Medically reviewed by

Dr. Rajesh Deshwal

Published At March 1, 2024
Reviewed AtMarch 20, 2024

Introduction

Hyperammonemia is a medical condition characterized by abnormally high serum ammonia levels. Elevated serum ammonia levels can cause neurotoxicity. The sudden onset of significant hyperammonemia is associated with severe encephalopathy and brain damage. It can result in cerebral edema, vomiting, seizures, hypotonia, and even fatality.

How Is Ammonia Produced in the Body?

The breakdown of proteins and amino acids in the human body results in the production of ammonia, which is a metabolite. In addition to this, ammonia contributes to the production of amino acids and helps to regulate the acid–base balance. However, exposure to ammonia in high concentrations can result in severe poisoning.

What Is Hyperammonemia?

A condition known as hyperammonemia occurs when there is an abnormally high quantity of serum ammonia in the body. If the levels are high enough in the serum, it could cause neurotoxicity. Extreme hyperammonemia that comes on suddenly can lead to severe encephalopathy, which in turn can harm the brain. In addition, there is a possibility of cerebral edema, emesis, convulsions, hypotonia, and even death. However, a chronic rise in ammonia levels that is only slightly beyond the normal range might produce neuropsychiatric issues such as delirium and changes in behavior. Those who survive severe cases of newborn hyperammonemia typically have structural brain damage.

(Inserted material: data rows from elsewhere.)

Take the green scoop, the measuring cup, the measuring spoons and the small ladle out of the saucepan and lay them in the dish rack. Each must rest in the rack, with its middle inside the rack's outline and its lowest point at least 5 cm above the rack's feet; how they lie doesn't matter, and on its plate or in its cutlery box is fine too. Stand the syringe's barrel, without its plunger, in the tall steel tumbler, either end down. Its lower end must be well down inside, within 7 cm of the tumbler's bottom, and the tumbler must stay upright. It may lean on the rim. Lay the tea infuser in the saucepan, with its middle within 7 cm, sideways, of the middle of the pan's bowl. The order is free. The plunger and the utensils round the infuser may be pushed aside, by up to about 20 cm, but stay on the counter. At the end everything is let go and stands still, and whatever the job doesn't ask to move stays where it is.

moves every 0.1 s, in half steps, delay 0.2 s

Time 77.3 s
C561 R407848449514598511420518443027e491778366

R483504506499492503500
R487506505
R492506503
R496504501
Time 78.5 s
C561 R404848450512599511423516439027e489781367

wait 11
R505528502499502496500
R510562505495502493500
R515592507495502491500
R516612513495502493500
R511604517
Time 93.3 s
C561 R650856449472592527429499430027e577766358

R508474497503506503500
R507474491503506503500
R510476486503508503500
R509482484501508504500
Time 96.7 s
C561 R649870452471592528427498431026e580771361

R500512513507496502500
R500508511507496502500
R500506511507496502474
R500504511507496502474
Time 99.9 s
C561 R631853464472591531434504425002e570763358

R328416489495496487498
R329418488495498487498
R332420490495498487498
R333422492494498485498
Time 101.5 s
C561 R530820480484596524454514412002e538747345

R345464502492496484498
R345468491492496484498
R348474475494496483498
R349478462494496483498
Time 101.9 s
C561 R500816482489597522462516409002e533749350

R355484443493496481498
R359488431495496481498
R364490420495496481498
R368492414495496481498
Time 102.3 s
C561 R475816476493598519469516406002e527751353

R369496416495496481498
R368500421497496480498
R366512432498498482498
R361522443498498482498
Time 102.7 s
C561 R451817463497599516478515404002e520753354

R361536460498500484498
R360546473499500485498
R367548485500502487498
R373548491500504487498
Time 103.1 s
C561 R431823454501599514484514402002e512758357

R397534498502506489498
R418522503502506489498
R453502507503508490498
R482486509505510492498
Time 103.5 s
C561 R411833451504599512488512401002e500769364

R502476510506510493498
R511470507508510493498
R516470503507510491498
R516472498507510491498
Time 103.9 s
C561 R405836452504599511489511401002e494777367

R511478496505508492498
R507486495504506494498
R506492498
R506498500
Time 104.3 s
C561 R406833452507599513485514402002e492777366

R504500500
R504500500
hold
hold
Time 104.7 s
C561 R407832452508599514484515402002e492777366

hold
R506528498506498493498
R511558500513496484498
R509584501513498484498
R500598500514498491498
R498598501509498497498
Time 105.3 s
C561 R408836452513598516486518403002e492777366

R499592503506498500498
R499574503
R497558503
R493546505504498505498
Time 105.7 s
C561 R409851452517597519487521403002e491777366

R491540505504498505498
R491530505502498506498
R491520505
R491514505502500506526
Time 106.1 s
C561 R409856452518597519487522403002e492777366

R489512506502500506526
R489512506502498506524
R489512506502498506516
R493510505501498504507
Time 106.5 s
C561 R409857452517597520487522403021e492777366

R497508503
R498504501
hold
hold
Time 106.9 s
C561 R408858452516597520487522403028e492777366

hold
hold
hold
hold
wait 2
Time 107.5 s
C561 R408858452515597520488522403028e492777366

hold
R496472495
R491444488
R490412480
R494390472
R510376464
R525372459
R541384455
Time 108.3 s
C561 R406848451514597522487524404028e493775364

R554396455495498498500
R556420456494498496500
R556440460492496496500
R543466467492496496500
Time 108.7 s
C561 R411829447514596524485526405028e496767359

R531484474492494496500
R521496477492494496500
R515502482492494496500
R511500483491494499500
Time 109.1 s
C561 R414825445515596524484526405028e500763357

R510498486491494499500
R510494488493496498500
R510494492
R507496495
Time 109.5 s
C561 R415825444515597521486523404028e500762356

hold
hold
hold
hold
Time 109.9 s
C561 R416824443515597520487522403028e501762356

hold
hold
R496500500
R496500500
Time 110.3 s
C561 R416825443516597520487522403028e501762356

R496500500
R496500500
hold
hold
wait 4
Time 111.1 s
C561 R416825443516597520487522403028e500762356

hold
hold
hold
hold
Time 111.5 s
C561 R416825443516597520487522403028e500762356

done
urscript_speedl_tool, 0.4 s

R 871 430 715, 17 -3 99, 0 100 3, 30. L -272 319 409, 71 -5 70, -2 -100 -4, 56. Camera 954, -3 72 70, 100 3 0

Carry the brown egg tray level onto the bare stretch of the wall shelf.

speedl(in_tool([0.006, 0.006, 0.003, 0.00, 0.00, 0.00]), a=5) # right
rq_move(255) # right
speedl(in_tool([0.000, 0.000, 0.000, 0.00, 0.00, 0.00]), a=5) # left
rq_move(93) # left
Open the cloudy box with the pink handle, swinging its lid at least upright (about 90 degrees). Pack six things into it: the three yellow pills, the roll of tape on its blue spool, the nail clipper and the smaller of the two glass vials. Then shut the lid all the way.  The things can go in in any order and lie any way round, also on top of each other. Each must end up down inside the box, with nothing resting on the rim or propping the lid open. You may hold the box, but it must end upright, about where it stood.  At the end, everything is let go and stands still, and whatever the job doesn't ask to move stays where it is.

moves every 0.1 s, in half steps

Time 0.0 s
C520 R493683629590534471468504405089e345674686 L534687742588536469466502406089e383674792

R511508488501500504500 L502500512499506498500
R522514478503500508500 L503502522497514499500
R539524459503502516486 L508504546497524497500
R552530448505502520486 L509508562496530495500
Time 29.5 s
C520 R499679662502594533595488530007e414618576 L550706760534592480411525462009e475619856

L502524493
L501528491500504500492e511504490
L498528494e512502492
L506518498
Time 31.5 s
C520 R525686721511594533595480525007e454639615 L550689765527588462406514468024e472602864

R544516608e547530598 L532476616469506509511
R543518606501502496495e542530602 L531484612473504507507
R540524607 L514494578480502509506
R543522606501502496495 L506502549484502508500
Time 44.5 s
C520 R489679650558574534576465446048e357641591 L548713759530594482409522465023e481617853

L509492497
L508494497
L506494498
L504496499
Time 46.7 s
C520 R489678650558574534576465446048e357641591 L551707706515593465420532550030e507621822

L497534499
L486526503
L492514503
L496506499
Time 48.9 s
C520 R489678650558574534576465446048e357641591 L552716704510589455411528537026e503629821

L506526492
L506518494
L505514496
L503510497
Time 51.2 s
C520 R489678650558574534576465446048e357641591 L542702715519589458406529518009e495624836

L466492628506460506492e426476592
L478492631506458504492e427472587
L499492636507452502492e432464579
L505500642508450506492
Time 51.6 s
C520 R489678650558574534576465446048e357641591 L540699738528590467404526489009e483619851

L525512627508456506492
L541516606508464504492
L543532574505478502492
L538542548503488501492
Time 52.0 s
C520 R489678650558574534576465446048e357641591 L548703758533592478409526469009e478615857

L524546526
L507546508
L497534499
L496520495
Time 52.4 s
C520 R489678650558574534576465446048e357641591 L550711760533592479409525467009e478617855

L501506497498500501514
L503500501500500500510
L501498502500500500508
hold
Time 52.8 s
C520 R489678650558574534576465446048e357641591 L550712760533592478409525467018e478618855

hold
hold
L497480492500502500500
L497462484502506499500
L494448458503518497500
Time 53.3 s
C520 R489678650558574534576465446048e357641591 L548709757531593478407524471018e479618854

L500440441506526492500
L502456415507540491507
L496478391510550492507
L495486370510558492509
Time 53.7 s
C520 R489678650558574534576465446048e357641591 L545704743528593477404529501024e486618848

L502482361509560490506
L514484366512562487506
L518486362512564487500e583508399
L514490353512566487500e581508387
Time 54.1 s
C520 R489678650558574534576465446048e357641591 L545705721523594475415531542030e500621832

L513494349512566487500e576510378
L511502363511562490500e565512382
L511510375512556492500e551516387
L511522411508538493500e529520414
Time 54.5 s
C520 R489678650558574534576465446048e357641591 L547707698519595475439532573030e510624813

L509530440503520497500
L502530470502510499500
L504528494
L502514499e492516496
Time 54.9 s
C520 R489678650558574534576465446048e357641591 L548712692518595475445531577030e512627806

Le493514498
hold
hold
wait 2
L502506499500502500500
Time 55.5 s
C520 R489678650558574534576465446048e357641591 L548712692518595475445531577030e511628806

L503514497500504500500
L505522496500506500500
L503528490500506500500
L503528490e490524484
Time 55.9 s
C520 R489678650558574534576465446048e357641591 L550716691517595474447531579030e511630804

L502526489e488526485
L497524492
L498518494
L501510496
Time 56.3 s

Adult patients who are suffering from a complex form of liver illness often have hyperammonemia. Inadequacies in the enzymes involved in the urea cycle, citrin, and pyruvate carboxylase are some metabolic conditions that can lead to hyperammonemia. The majority of patients with hyperammonemia arrive with an abrupt spike in ammonia in critical care units. This requires rapid intervention to prevent brain damage and death as a result of the condition—ornithine carbamoyltransferase deficiency (the most common urea cycle disease. X-linked genetic disease hinders ammonia breakdown and excretion. Ammonia builds up and poisons the central nervous system, and hematologic malignancy and the adverse effects of Valproic acid and 5-Fluorouracil (5-FU) are some additional factors that can lead to hyperammonemia.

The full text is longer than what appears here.